How Health Law Affects Health Care Providers and Patients
Health law directly impacts health care providers and patients by setting the standards for care, protecting patient rights, and ensuring access to quality health services. Health care lawyers work to uphold these standards and protect the rights of both providers and patients in the healthcare system.
For providers, health care lawyers assist with contract negotiations, regulatory compliance, and defending against malpractice claims. They also help providers navigate issues related to health insurance and reimbursement, ensuring that they receive fair compensation.
​
Health care lawyers advocate for people's rights to quality medical care, informed consent, and privacy. They may represent people in malpractice cases or disputes with insurance companies over coverage and benefits.
Health care attorneys also work to ensure that patients have access to essential health services and that their rights are protected under various laws and statutes.
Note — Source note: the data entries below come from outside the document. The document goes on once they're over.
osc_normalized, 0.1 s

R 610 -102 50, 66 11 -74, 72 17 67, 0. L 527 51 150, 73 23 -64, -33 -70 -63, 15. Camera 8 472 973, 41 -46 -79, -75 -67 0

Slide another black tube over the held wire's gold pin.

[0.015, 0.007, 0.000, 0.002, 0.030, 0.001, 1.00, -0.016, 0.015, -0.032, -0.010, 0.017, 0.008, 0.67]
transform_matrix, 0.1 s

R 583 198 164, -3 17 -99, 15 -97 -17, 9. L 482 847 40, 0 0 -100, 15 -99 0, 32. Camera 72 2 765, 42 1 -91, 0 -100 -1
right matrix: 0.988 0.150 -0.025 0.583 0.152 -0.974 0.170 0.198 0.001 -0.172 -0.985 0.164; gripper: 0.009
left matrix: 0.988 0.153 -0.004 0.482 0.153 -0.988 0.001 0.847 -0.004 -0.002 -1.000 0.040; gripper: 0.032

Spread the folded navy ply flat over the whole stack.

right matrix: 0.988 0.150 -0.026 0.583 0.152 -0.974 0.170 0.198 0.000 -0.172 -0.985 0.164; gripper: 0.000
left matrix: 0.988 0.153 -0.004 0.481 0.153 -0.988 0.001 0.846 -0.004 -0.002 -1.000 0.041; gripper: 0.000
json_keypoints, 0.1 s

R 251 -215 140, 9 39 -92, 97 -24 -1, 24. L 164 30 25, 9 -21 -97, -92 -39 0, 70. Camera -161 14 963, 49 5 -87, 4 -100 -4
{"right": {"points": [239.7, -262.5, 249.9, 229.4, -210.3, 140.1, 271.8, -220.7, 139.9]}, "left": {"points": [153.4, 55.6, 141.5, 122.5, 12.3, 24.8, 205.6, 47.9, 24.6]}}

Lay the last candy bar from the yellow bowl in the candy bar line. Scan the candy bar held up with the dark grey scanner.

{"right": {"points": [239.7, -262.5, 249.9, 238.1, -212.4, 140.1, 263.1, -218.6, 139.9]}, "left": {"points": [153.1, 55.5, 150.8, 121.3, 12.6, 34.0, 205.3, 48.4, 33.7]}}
The Importance of Health Law for Government Agencies and Regulations
Health law plays a vital role for healthcare lawyers and in shaping government policies related to the health care industry. Health care lawyers work with government agencies to develop, implement, and enforce laws that protect patients, ensure access to quality health services, and promote public health.
These agencies include the Department of Health and Human Services, the Food and Drug Administration, the Centers for Medicare and Medicaid Services, and state health departments. Health care attorneys may also represent government agencies in legal disputes, advise on policy development, and ensure compliance with health care regulations.
The Path to Becoming a Health Care Lawyer: Law School and Beyond
To become a health care lawyer, prospective attorneys must first complete law school and pass the Law School Admission Test (LSAT). Law schools typically offer elective courses in health law, allowing students to gain specialized knowledge in this field. Graduates must then pass the bar exam to become licensed to practice law.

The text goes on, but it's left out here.